Recently years, oversea investment is very popular across the world and becoming a controversial problem in international economics. Not only the developing countries in Asia or southeast Asia need oversea investment, but the developed counties such as America in North America, German and France in Europe also need more investment from oversea. So we may see that there must be some benefit for each countries between the invested country and the country to be invested, certainly, in meantime the country to be invested should be more favorable by the investment from oversea. There is the concept that need to be know. Oversea investment is also called Foreign Direct Investment (namely FDI). it means the investment in a business by an investor or invested country from abroad for which this oversea investor should have controlled the company purchased. Certainly, as a extension of terminology related oversea investment, the Organization of Economic Cooperation and Development, shortcut as OECD, has been defined that control as owning at least 10% or more of the business; Multinational corporations (MNCs) is for business that make foreign direct investments (FDI). Returning to the topic, by this time I analyze about oversea investment through its two aspects, advantage and disadvantage.

Advantage for Oversea Investment

  1. Convenient foreign trade business

Nowadays, the most of advocacy is about doing business for multinational actions, we may sources and sell products with the corporations in other countries. However, meanwhile there is tariff of own importing to be the barrier between importing company and exporting firm sometimes. Another reason is that some of industries have to require their presence in the oversea market so that guarantee their sales and plan will be absolutely consensus. If the foreign company adapt FDI, all of these issues will be no problem.

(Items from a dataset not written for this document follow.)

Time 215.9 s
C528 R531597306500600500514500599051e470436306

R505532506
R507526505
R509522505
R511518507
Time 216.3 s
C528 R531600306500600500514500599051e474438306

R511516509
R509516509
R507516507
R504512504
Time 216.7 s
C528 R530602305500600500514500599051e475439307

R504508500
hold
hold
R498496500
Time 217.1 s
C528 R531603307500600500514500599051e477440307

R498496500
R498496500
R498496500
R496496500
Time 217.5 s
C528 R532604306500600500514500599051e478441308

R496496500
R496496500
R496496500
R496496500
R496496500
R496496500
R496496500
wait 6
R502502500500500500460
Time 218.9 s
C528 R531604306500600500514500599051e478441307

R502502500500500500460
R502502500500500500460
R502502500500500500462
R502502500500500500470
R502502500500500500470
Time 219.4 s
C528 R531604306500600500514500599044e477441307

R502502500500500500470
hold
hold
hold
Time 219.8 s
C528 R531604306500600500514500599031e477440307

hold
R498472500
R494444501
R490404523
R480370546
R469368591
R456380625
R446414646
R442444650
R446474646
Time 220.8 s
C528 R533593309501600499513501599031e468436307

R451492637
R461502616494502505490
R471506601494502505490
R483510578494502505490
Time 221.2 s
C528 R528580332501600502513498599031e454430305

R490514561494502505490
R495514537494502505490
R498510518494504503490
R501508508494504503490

For instance, America Apple Inc. Has invested more money to build factory abroad, actually company’s main target market is China. According to the demand of China market, they build factory local so that lower its cost and improve own service.

  1. Foster and prompt about economy and employment

Along with oversea investment, target country own more benefit such as economic increase and higher rate of employment. Because investor build company in target country and bring more fund there. This is good action to create new chance for local workforce.

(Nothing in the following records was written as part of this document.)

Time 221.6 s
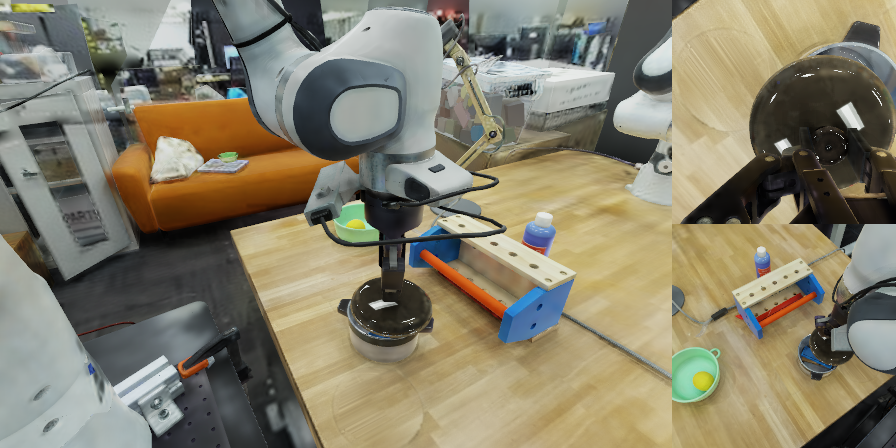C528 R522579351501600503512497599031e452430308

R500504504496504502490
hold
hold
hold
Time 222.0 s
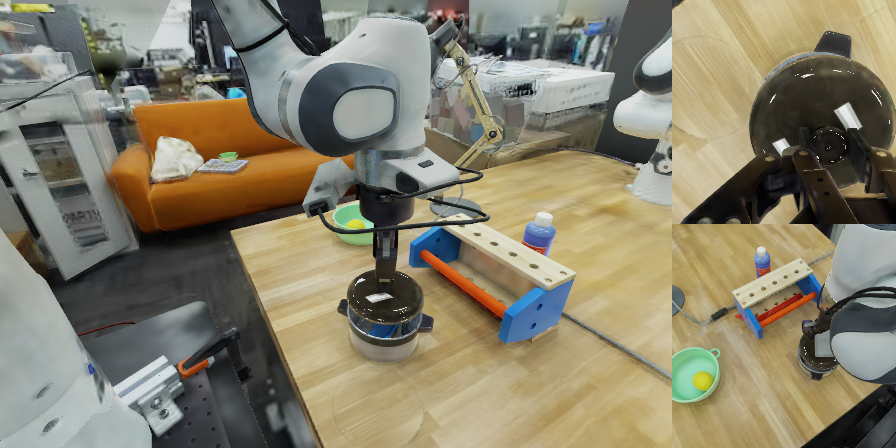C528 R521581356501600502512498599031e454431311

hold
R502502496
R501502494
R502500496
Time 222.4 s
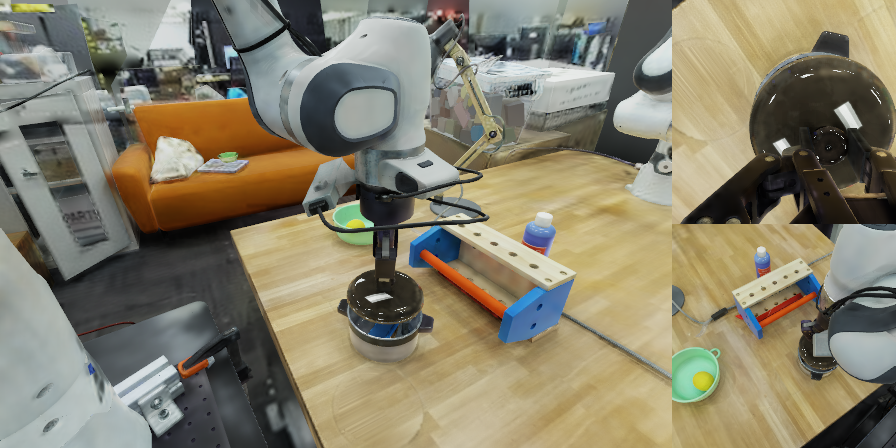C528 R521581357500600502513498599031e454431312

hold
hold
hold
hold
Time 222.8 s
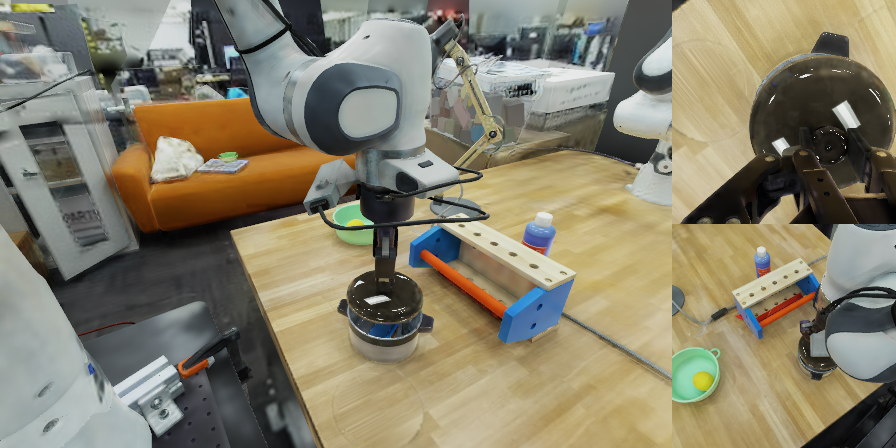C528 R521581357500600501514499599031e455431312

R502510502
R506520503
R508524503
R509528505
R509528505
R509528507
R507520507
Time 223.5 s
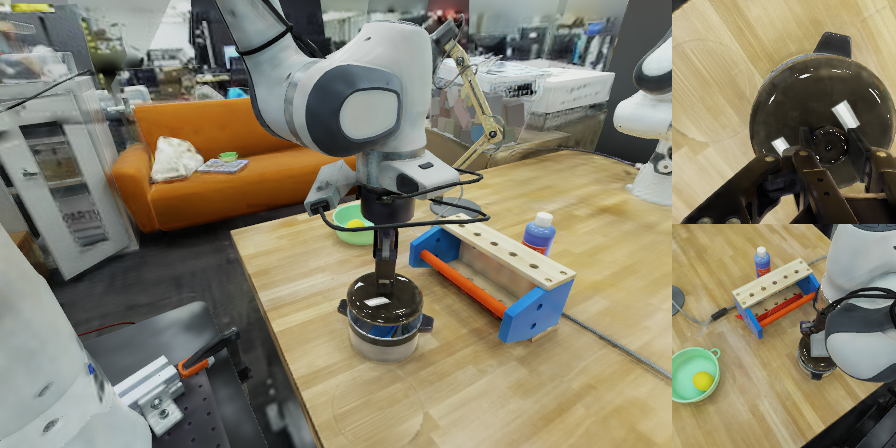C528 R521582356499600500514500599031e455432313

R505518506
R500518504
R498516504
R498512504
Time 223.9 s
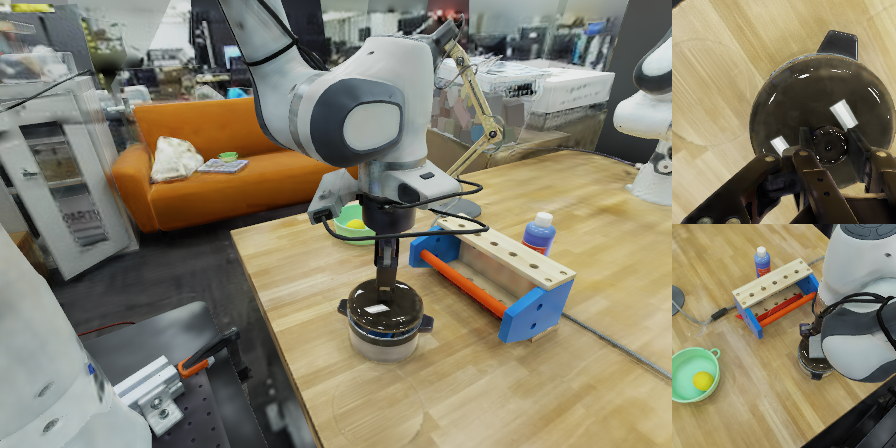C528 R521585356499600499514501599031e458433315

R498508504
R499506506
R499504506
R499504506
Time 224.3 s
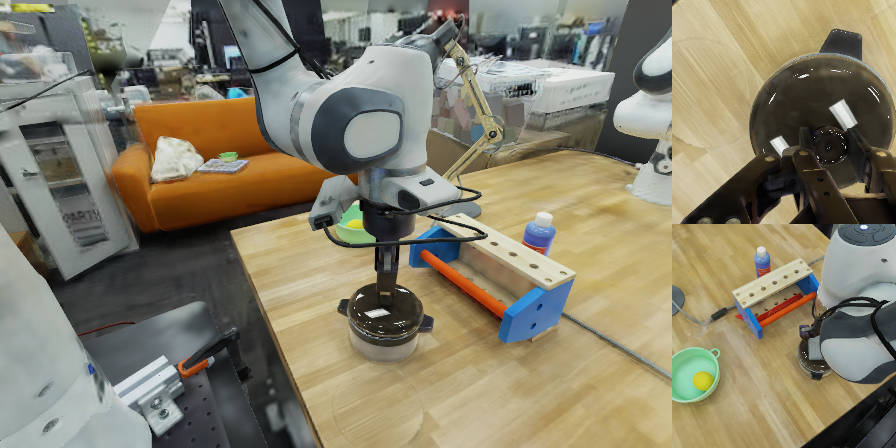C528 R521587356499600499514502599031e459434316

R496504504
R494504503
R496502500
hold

For example, there was an investment from China to mid-west of United States, then the invested projects at the local directly created employment position about thirty six thousands. Around 2013, the event of Detroit “bankrupt” make people to sigh for this well-known “Auto Town”, and at that time the most of young “evade” from this city and try to find new livelihoods. After that, a lot of China enterprises began to merge and green land investment and realized investment amount over $4 billion dollars, meanwhile created approached 10,000 of job opportunities. Certainly, China investors’ actions of oversea investment also progress local related industries’ development such as manufacturing, technological industry and service industry as the biggest B2B platforms in China. It will be called double win.

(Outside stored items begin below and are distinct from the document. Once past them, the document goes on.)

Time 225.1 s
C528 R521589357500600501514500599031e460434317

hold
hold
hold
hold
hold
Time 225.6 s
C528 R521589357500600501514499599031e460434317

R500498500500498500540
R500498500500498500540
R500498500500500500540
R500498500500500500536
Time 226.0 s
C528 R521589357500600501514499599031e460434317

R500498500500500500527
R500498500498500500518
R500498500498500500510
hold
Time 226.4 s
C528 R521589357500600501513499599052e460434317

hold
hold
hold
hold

  1. Exchanging of resources

Oversea investment will allow resources transfer from other countries to target country and related exchange of knowledge and skills. Certainly, the countries are given access will learn new technologies and skills from investors.

Disadvantage of Oversea Investment

  1. Stress and challenge to domestic companies

Certainly, benefits and malpractices are existence together. When target country may prompt own economy, increasing employment and gaining more external resources and technology skills, however the local companies will also face stress and challenge and then enlarging competition for local company.

  1. Expropriation

Oversea investment sometimes will lead investors into a awkward situation because target country’s government may control your property and assets according to their political changes. Certainly, this circumstance normally is happened during some undeveloped countries and developing countries.

  1. Currency exchange rates considered

Such as in the United States, England, some of European developed countries, they own stronger currencies with higher exchange rates. That is why we have to survey local concrete situation from governmental policy till internal currency exchange rate. Actually the investors from developing countries invest into one of these markets through oversea investment, then will burden higher costs for business.